You can also increase your basic State Pension by paying voluntary Class 3 National Insurance Contributions (NICs).
Consider contributing up to £2,880 towards a pension for your non-earning spouse or children. Tax relief is added to your contribution, so if you contribute £2,880, a total of £3,600 a year will be paid into the pension scheme, even if you earn less than this or have no income at all. You begin to lose your personal allowance once your adjusted net income exceeds £100,000, such that the allowance reduces to £0 when adjusted net income reaches £125,000.
You can act at any time to help reduce a potential Inheritance Tax (IHT) bill when you’re no longer around.
Gifts of up to £3,000 per year can be made on an IHT-free basis. The limit increases to £6,000 if the previous year’s annual exemption was not used.
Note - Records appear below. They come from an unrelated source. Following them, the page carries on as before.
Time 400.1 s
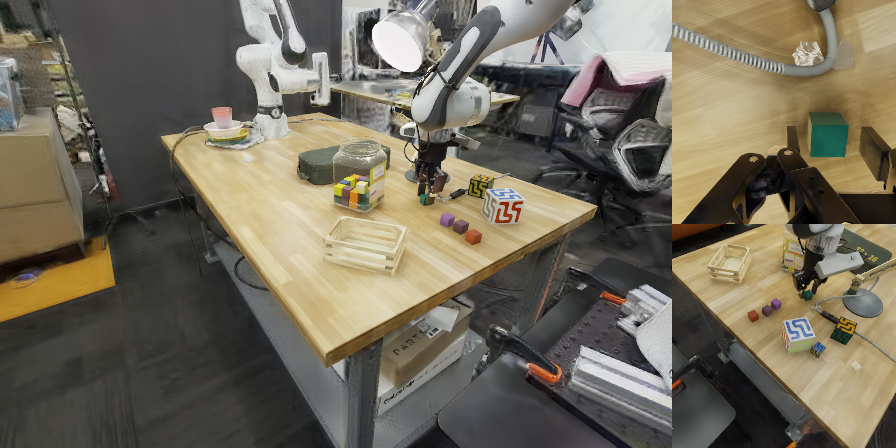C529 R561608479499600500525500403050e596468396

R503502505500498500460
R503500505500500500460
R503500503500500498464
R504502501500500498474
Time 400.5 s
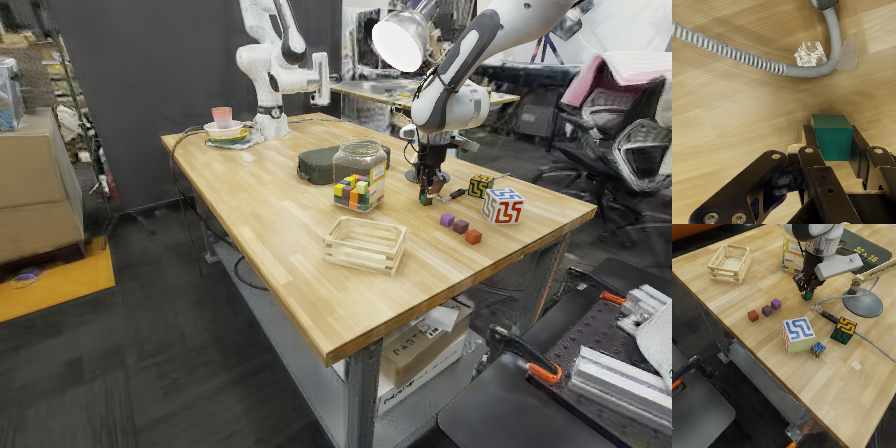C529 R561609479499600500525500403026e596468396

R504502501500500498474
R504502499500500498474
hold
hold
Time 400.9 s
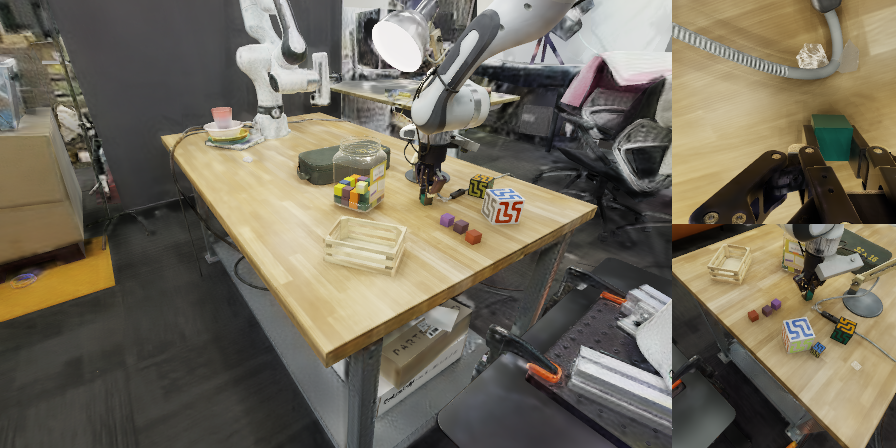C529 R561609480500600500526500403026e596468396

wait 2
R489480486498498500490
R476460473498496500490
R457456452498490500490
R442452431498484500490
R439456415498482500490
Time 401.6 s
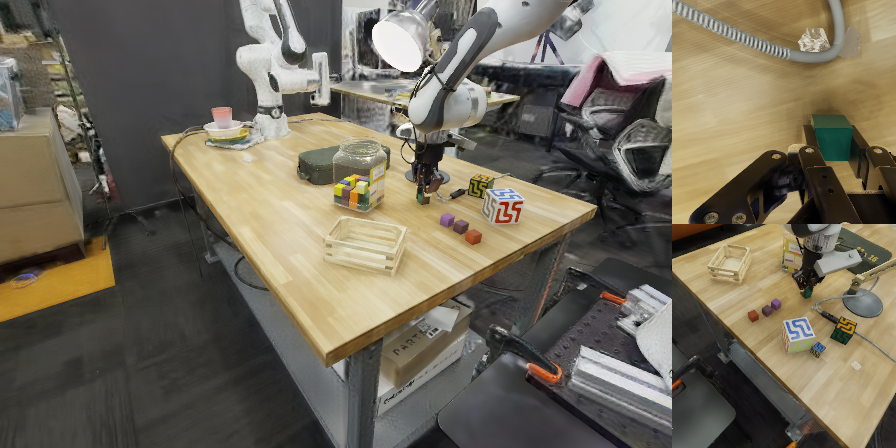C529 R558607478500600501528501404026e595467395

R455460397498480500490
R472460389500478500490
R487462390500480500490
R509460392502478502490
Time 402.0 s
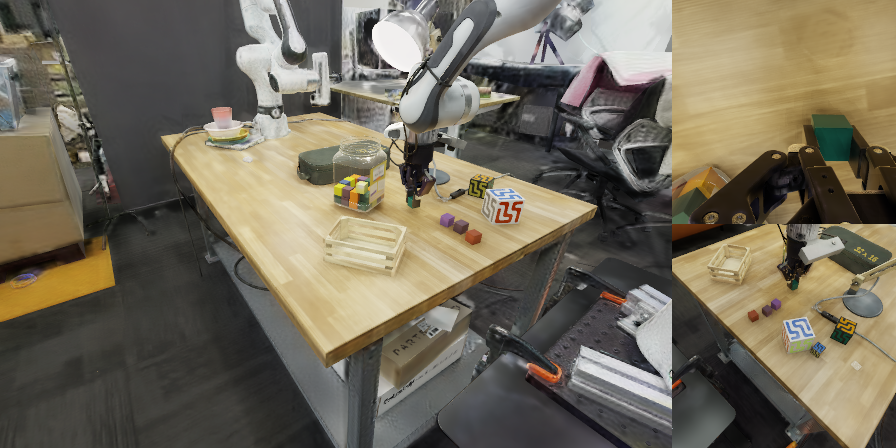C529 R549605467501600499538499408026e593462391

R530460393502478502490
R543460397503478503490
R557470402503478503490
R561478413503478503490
A married couple can therefore make IHT-exempt gifts totaling £12,000 – if unused, the annual allowance can be carried forward to the next tax year only. This simple technique could save a possible IHT bill of £4,800 in the event of your untimely death.
You should also consider using other annual gifts such as gifts in consideration of marriage or £250 small gifts.
Business Relief (BR) is a valuable IHT relief, with business property potentially receiving up to 100% relief if certain criteria are met. BR is an important part of succession planning, but due to the complexity of the BR rules, the relief may not be due even though you expect to meet the conditions. It is important to regularly review your BR position to ensure that it continues to apply and that your business activities do not jeopardise your BR position.
Capital Gains Tax allowance
Capital Gains Tax (CGT) is a tax on the gains and profits you make when you sell something, such as an investment portfolio or second home.
Everyone has an annual allowance of £12,000 (in 2019/ 2020) before CGT applies. Like the ISA allowance, it doesn't roll over, so if you don't use it, you'll lose out. And you may have to pay more CGT in the future.
Also, it's worth remembering the allowance is for individuals, so couples have a joint allowance for 2019/20 of £24,000. In some situations, it may be appropriate to transfer assets into your joint names so you both stay within your individual allowances. However, this is only effective if the gift is a genuine gift of beneficial ownership, and the transferor does not continue to benefit from the asset following the transfer.
Not every investment portfolio is subject to CGT. If you're looking for a tax-efficient way to invest, a Stocks and Shares ISA could be for you. Just like any investment, it carries risk - meaning you could lose some or all of your money - but if you do make a profit due to share price increases, you won't be required to pay CGT on it.
A Bed & ISA will allow you to utilise the current year's ISA allowance by moving investments not held in an ISA (i.e. from an unwrapped environment) to the ISA tax-efficient wrapper. This is achieved by selling the unwrapped investment and repurchasing it via an ISA. The disposal of the unwrapped investments may be liable to CGT, but once inside the ISA, the investments are sheltered from CGT in the future. If there is a particular area you are interested in, please do not hesitate to contact us, we look forward to hearing from you.
Information is based on our current understanding of taxation legislation and regulations. Any levels and bases of, and reliefs from, taxation are subject to change.
The tax benefits relating to ISA investments may not be maintained. Tax rules are complicated, so you should always obtain professional advice.
A pension is a long-term investment.
Pensions are not normally accessible until age 55. Your pension income could also be affected by interest rates at the time you take your benefits. The tax implications of pension withdrawals will be based on your individual circumstances, tax legislation and regulation, which are subject to change in the future.